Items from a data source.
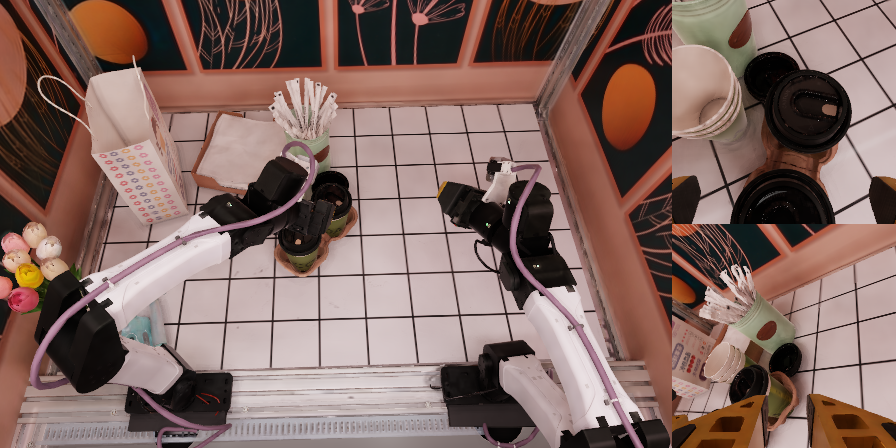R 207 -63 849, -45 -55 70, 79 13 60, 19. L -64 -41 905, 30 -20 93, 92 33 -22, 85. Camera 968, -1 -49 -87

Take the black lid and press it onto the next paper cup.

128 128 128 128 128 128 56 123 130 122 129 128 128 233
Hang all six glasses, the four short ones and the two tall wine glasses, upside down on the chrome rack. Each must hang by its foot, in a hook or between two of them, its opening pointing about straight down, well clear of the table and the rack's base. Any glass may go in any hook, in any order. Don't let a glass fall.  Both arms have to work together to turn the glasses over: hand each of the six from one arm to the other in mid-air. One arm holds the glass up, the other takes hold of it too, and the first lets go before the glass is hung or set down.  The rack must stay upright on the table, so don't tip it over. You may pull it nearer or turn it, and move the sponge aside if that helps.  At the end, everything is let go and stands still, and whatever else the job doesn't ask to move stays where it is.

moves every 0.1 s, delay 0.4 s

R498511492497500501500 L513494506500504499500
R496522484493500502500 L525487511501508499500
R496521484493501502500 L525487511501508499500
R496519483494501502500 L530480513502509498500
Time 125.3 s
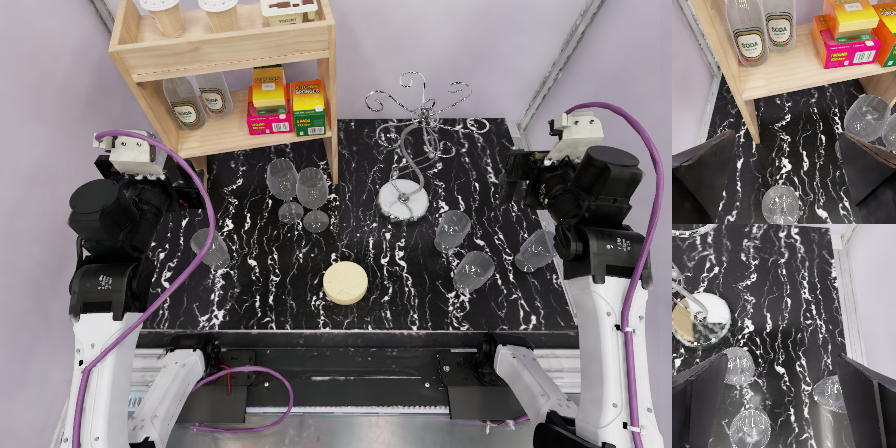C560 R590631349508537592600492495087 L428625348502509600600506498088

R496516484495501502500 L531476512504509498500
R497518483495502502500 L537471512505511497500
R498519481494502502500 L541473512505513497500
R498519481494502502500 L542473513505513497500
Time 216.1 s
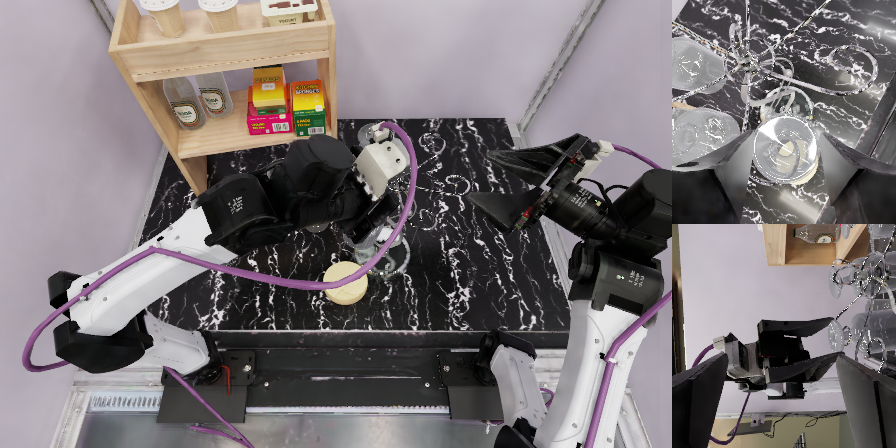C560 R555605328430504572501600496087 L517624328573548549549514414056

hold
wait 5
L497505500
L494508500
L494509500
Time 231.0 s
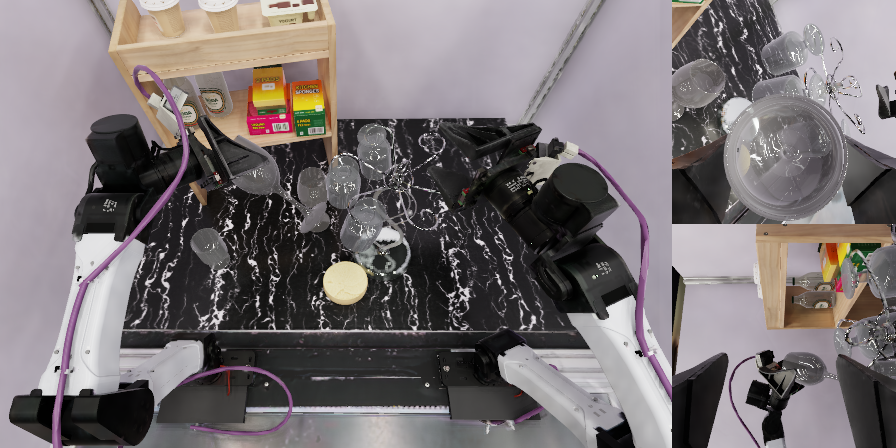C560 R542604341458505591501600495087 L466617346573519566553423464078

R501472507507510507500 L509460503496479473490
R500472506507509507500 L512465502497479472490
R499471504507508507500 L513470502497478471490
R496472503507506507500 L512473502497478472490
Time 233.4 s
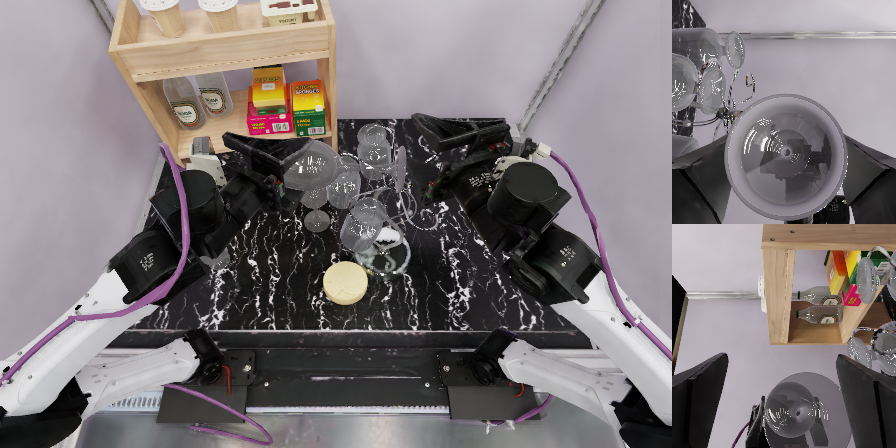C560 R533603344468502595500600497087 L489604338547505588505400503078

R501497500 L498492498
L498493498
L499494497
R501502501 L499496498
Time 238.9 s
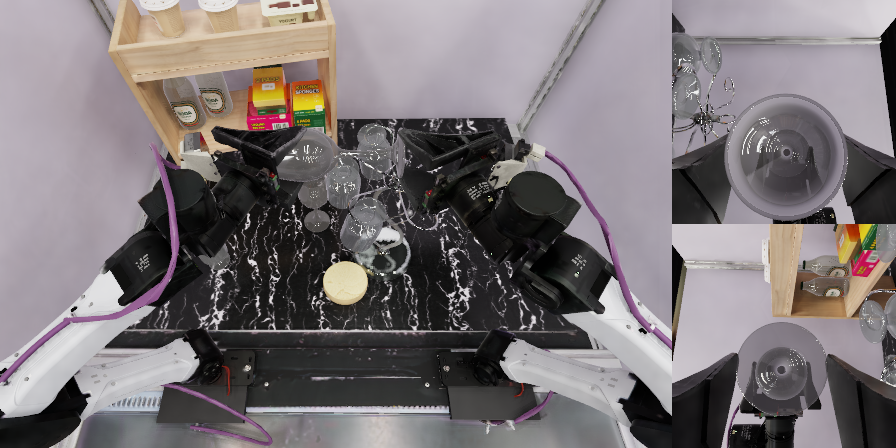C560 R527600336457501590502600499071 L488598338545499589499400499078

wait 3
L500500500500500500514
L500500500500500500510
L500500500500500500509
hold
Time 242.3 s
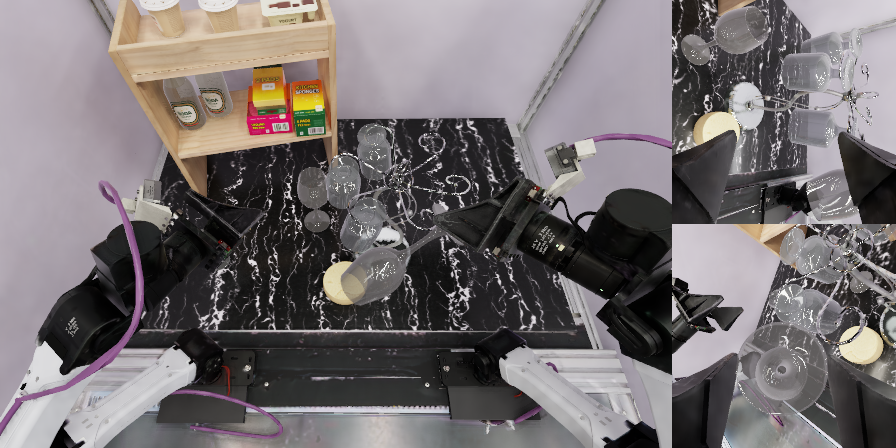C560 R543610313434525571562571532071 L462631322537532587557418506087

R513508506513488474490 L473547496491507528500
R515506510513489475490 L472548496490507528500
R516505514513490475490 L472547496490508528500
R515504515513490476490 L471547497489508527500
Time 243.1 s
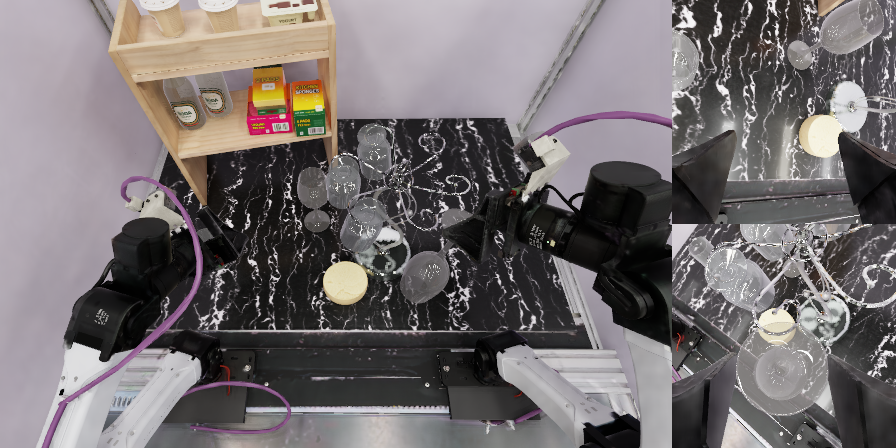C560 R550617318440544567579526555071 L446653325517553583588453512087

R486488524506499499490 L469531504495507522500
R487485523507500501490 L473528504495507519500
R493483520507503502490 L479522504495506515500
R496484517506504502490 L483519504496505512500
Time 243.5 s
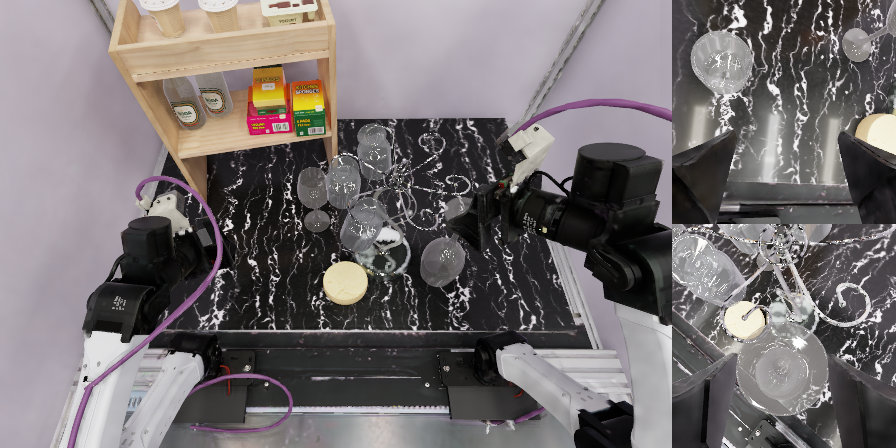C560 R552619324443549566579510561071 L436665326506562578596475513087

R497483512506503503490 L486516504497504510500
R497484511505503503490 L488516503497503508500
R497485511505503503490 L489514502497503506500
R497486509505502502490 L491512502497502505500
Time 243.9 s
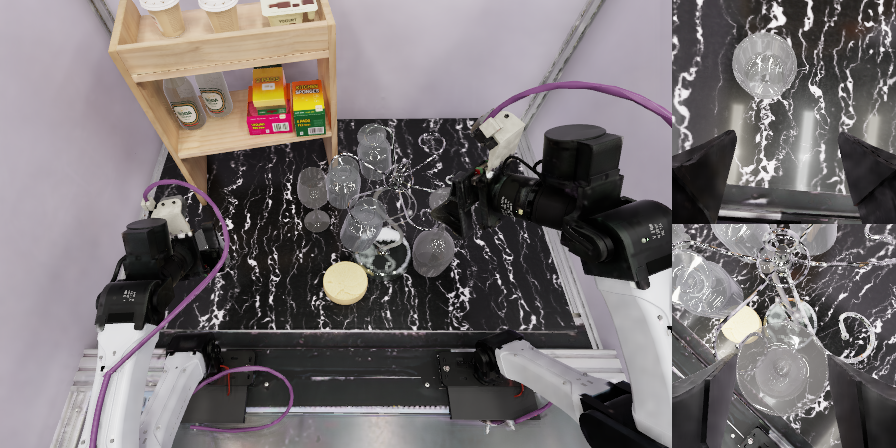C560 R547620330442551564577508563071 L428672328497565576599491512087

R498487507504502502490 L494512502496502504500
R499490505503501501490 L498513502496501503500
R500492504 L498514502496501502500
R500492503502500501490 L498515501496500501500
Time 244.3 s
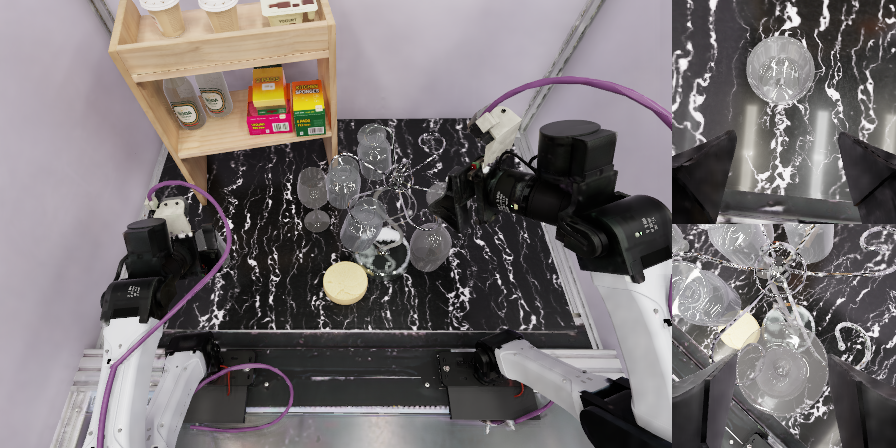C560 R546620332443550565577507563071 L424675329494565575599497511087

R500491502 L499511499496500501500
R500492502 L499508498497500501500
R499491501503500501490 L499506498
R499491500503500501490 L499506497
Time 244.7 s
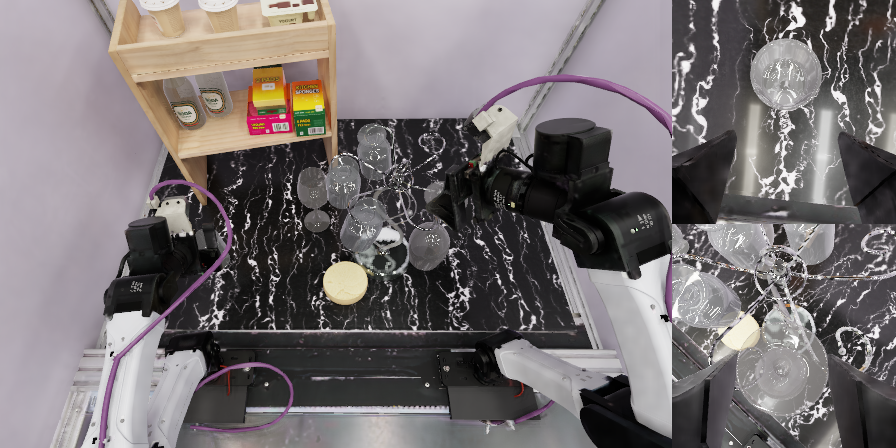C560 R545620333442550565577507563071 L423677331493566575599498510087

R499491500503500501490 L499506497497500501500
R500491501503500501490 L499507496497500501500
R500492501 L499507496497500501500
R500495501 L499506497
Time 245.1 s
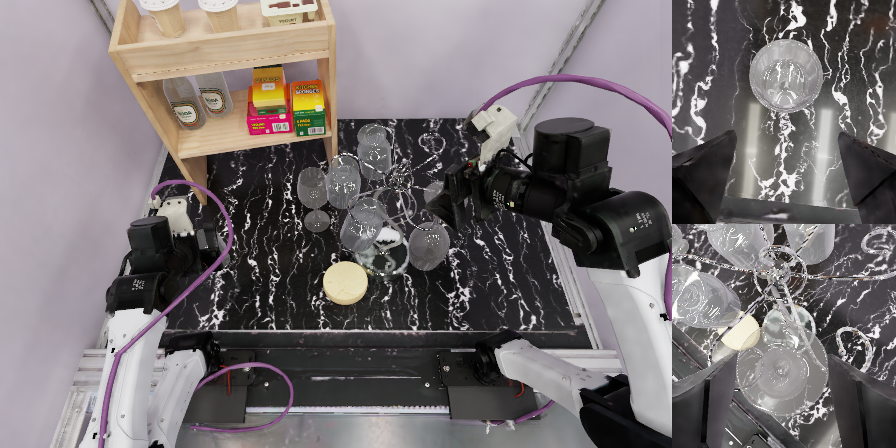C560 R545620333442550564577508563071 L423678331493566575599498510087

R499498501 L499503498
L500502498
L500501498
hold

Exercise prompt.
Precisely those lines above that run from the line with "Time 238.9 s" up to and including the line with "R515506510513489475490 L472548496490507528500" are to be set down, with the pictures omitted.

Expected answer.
Time 238.9 s
C560 R527600336457501590502600499071 L488598338545499589499400499078

wait 3
L500500500500500500514
L500500500500500500510
L500500500500500500509
hold
Time 242.3 s
C560 R543610313434525571562571532071 L462631322537532587557418506087

R513508506513488474490 L473547496491507528500
R515506510513489475490 L472548496490507528500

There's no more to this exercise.